I was talking to a lawyer last week who has made her name through real and authentic publishing over the last two decades.
She now wants to show lawyers how to build a real name for themselves. Not with SEO but by publishing to build authority. Sharing authentic insight on legal matters they know best.
What makes her timing so powerful is the rise of AI. She sees potential clients already using tools such as ChatGPT to understand the law and decide who to trust when it comes to choosing a lawyer.
These tools don’t surface keyword tricks and content marketing, they surface genuine authority. That’s why she believes lawyers who publish with care and consistency will be the ones found, cited, and trusted.

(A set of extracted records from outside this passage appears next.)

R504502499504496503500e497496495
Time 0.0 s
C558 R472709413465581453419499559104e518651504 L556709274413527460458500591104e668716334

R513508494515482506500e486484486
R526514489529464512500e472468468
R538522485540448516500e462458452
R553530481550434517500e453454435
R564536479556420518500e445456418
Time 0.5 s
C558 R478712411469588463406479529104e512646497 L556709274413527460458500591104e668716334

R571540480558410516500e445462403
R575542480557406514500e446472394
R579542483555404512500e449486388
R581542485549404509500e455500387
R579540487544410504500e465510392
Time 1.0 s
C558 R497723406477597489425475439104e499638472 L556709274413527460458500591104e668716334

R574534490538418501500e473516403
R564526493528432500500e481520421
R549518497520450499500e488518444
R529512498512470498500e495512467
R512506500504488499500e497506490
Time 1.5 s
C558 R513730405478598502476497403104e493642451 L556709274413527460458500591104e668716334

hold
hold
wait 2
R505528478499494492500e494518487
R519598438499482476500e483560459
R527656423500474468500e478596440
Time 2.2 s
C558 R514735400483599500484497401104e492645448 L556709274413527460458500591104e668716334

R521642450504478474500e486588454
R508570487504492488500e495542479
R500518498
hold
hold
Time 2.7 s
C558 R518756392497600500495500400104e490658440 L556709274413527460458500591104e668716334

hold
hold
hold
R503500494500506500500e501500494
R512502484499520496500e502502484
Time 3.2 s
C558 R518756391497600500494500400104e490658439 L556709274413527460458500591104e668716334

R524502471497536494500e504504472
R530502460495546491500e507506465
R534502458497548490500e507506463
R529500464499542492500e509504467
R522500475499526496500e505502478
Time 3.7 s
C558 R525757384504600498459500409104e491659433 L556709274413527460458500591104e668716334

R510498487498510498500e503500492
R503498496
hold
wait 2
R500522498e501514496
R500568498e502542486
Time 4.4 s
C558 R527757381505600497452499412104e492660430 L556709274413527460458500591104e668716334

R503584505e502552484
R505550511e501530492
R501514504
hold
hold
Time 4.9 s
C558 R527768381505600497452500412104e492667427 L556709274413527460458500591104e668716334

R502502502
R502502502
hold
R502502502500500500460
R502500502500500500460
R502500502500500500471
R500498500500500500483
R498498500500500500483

She then got to talking about how SEO authorities would likely spin things their way in order to protect their interests. I shared I had seen just that in an article on a newsletter curating “helpful” articles for solo and small firm lawyers.
With traffic from search going through the floor as a result of AI and LLM’s, the article in Search Engine Journal says in the days of AI the same type of SEO fundamentals still apply, The fundamentals sold by SEO agencies for years.
The article makes apparent SEO experts’ efforts to supplant “real authority” with tactics similar to those tactics used for years in SEO. Just make visibility on AI as complicated as SEO and make a business out of it.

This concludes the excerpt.